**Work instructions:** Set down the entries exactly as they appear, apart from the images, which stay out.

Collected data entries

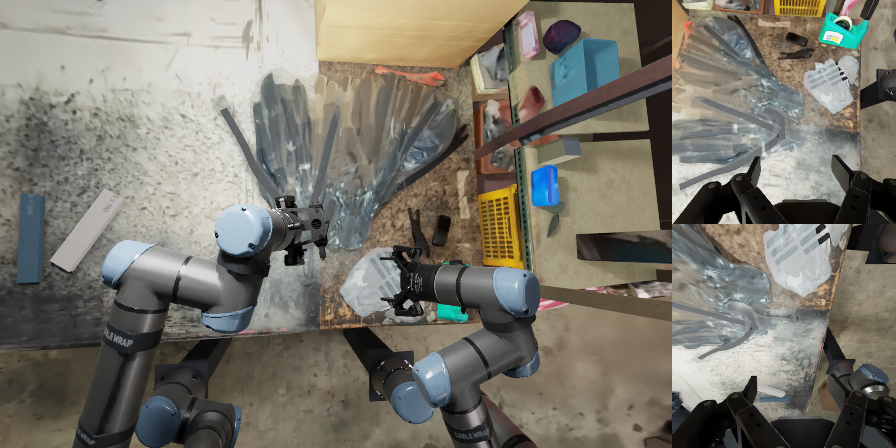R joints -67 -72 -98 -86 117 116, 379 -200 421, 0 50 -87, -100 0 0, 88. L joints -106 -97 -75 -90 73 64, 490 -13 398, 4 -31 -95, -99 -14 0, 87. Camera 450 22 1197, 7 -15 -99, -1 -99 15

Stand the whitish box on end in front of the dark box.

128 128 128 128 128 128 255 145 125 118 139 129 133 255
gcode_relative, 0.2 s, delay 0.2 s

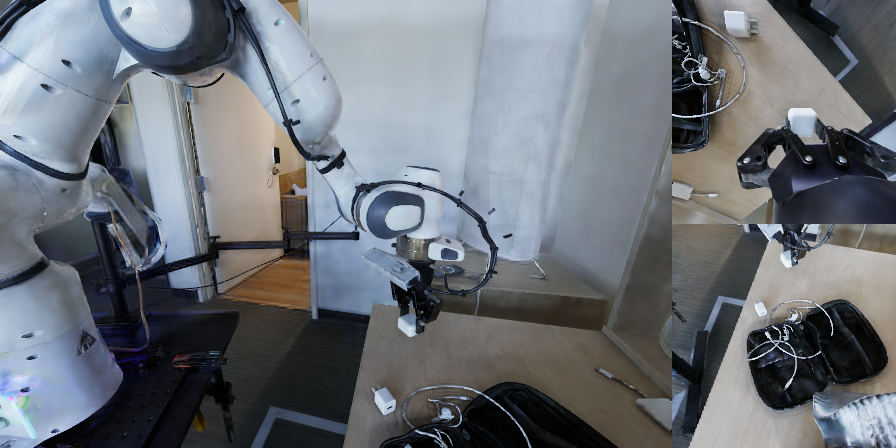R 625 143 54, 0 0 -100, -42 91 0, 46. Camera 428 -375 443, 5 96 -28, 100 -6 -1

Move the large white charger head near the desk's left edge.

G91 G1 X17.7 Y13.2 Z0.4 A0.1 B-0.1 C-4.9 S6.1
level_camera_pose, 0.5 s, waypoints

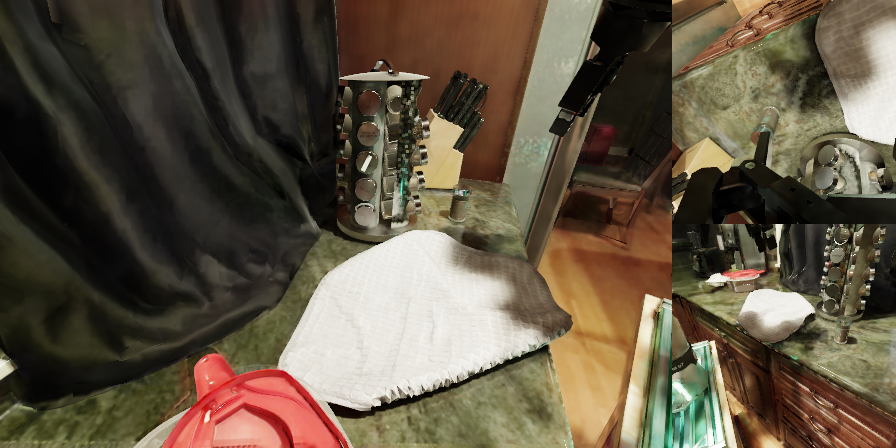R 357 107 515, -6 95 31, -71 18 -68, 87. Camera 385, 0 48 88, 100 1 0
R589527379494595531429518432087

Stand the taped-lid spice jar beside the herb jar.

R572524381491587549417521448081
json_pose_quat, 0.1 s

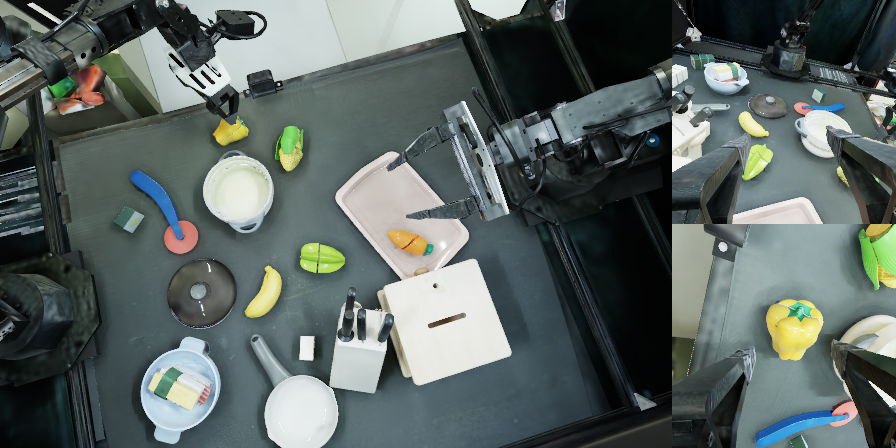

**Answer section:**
R joints -67 -72 -98 -86 117 116, 379 -200 421, 0 50 -87, -100 0 0, 88. L joints -106 -97 -75 -90 73 64, 490 -13 398, 4 -31 -95, -99 -14 0, 87. Camera 450 22 1197, 7 -15 -99, -1 -99 15

Stand the whitish box on end in front of the dark box.

128 128 128 128 128 128 255 145 125 118 139 129 133 255
gcode_relative, 0.2 s, delay 0.2 s

R 625 143 54, 0 0 -100, -42 91 0, 46. Camera 428 -375 443, 5 96 -28, 100 -6 -1

Move the large white charger head near the desk's left edge.

G91 G1 X17.7 Y13.2 Z0.4 A0.1 B-0.1 C-4.9 S6.1
level_camera_pose, 0.5 s, waypoints

R 357 107 515, -6 95 31, -71 18 -68, 87. Camera 385, 0 48 88, 100 1 0
R589527379494595531429518432087

Stand the taped-lid spice jar beside the herb jar.

R572524381491587549417521448081
json_pose_quat, 0.1 s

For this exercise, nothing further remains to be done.